By revenue growth (latest reported year), Array Technologies, Inc.
(ARRY) is pulling ahead at 40. 2% versus 18. 4% for Nextpower Inc. (NXT). On earnings-per-share growth, the picture is similar: Array Technologies, Inc. grew EPS 62. 6% year-over-year, compared to 3. 0% for Nextpower Inc.. Over a 3-year CAGR, NXT leads at 26. 6% annualised revenue growth. Higher growth typically commands a higher valuation multiple — check whether the premium P/E or P/S is justified by the growth rate using the PEG ratio.
06Which has better profit margins — NXT or ARRY?
Nextpower Inc.
(NXT) is the more profitable company, earning 17. 2% net margin versus -4. 1% for Array Technologies, Inc. — meaning it keeps 17. 2% of every revenue dollar as bottom-line profit. Operating margin tells a similar story: NXT leads at 21. 6% versus 6. 6% for ARRY. At the gross margin level — before operating expenses — NXT leads at 34. 1%, reflecting greater pricing power or product mix advantage. Stronger margins indicate durable pricing power, lower cost of revenue, or higher mix of software/services. They are one of the clearest signs of business quality.
07Is NXT or ARRY more undervalued right now?
On forward earnings alone, Array Technologies, Inc.
(ARRY) trades at 11. 6x forward P/E versus 28. 9x for Nextpower Inc. — 17. 2x cheaper on a one-year earnings basis. Analyst consensus price targets imply the most upside for ARRY: 12. 9% to $9. 17.
08Which pays a better dividend — NXT or ARRY?
None of the stocks in this comparison currently pay a material dividend.
All are effectively zero-yield and should be held for capital appreciation rather than income.
09Is NXT or ARRY better for a retirement portfolio?
For long-horizon retirement investors, Nextpower Inc.

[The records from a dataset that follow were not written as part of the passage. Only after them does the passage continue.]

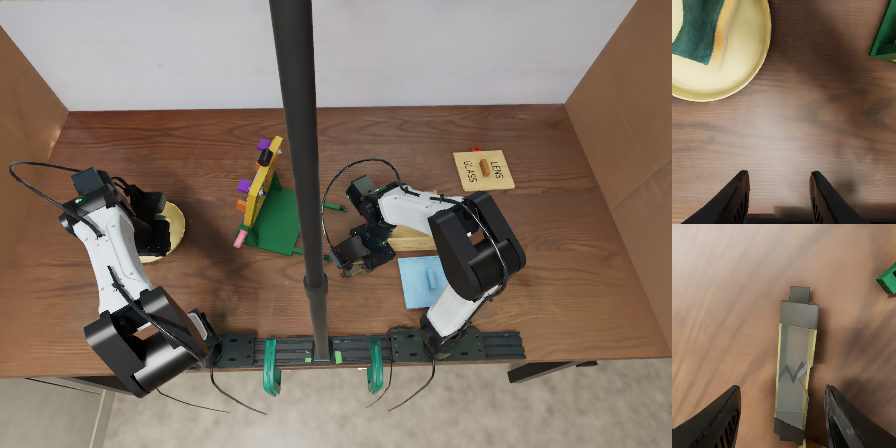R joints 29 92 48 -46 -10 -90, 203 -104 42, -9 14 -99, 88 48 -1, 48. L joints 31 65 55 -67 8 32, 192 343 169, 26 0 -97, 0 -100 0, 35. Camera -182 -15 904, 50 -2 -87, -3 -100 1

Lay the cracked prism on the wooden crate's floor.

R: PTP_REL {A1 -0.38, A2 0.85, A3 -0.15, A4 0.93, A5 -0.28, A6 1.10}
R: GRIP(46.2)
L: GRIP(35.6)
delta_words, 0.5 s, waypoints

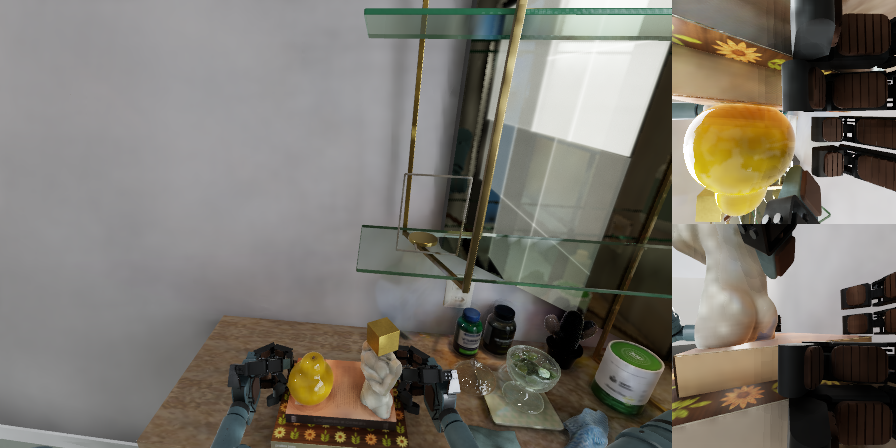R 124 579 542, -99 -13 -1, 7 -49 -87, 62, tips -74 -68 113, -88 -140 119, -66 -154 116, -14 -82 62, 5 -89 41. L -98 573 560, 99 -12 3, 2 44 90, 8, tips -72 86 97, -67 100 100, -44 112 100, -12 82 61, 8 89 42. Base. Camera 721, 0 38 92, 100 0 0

(NXT) is the stronger choice — it scores higher on the combination of lower volatility, dividend reliability, and long-term compounding (+306. 6% 10Y return). Array Technologies, Inc. (ARRY) carries a higher beta of 2. 32 — meaning larger drawdowns in market downturns, which matters significantly when you cannot wait years for a recovery. Both have compounded well over 10 years (NXT: +306. 6%, ARRY: -77. 7%), confirming both are viable long-term holds — but the lower-volatility option typically results in less emotional selling during corrections. Retirement portfolios generally favour predictability over maximum returns. Consult a financial advisor before making allocation decisions.
10What are the main differences between NXT and ARRY?
These companies operate in different sectors (NXT (Technology) and ARRY (Energy)), which means they face different economic cycles, regulatory environments, and macro sensitivities — making direct comparison nuanced.
These fundamental differences mean investors should not choose between them on a single metric — the "better stock" depends entirely on which of these characteristics aligns with your investment strategy.